Trained immunity inducers in cancer immunotherapy.

机构信息

Vaccine Branch, Center for Cancer Research, National Cancer Institute, National Institutes of Health (NIH), Bethesda, MD, United States.

出版信息

Front Immunol. 2024 Jul 16;15:1427443. doi: 10.3389/fimmu.2024.1427443. eCollection 2024.

Abstract

While most of the cancer immunotherapy strategies engage adaptive immunity, especially tumor-associated T cells, the small fraction of responding patients and types of cancers amenable, and the possibility of severe adverse effects limit its usage. More effective and general interventions are urgently needed. Recently, a de facto innate immune memory, termed 'trained immunity', has become a new research focal point, and promises to be a powerful tool for achieving long-term therapeutic benefits against cancers.

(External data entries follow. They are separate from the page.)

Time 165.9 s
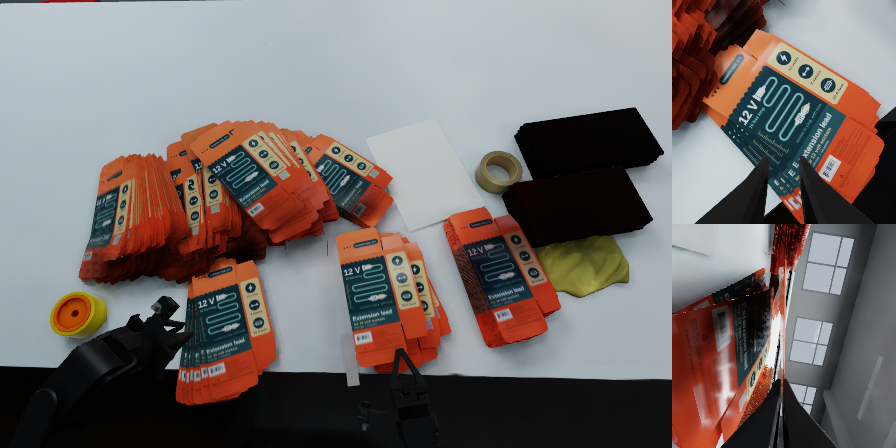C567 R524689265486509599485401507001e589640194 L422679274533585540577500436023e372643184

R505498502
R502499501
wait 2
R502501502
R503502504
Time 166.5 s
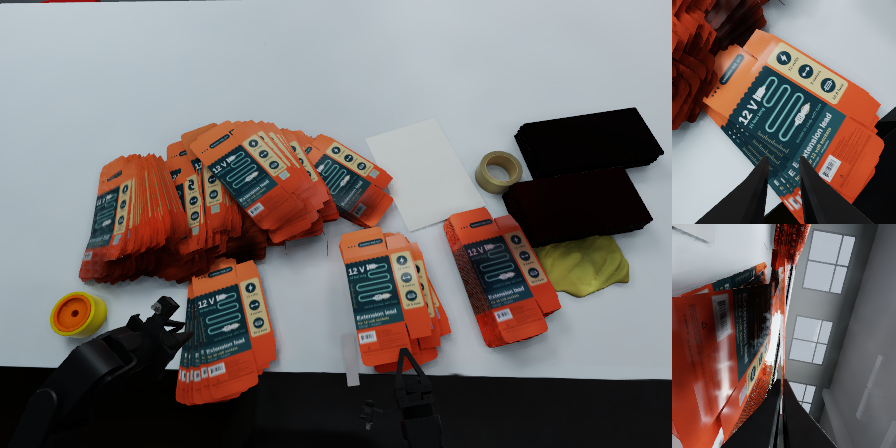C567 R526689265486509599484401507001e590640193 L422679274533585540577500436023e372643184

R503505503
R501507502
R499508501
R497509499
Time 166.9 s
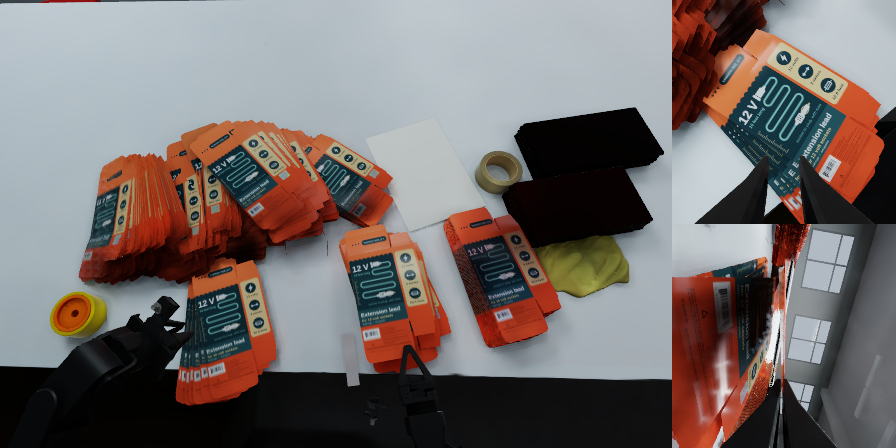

Trained immunity-inducing agents such as BCG and fungal glucan have been shown to be able to avert the suppressive tumor microenvironment (TME), enhance T cell responses, and eventually lead to tumor regression. Here, we review the current understating of trained immunity induction and highlight the critical roles of emergency granulopoiesis, interferon γ and tissue-specific induction. Preclinical and clinical studies that have exploited trained immunity inducers for cancer immunotherapy are summarized, and repurposed trained immunity inducers from other fields are proposed. We also outline the challenges and opportunities for trained immunity in future cancer immunotherapies. We envisage that more effective cancer vaccines will combine the induction of trained immunity with T cell therapies.

摘要

虽然大多数癌症免疫疗法策略都涉及适应性免疫,特别是肿瘤相关 T 细胞,但只有一小部分患者对其有反应,且适用的癌症类型有限,而且还存在严重不良反应的可能性,这限制了其应用。因此,迫切需要更有效和更通用的干预措施。最近,一种事实上的固有免疫记忆,称为“训练免疫”,已成为新的研究焦点,并有望成为实现针对癌症的长期治疗获益的有力工具。已证明卡介苗和真菌葡聚糖等诱导训练免疫的制剂能够避免抑制性肿瘤微环境(TME),增强 T 细胞反应,最终导致肿瘤消退。在这里,我们综述了训练免疫诱导的现有理解,并强调了应急粒细胞生成、干扰素 γ 和组织特异性诱导的关键作用。总结了利用训练免疫诱导剂进行癌症免疫治疗的临床前和临床研究,并提出了其他领域的再利用训练免疫诱导剂。我们还概述了训练免疫在未来癌症免疫治疗中的挑战和机遇。我们设想,更有效的癌症疫苗将结合诱导训练免疫和 T 细胞疗法。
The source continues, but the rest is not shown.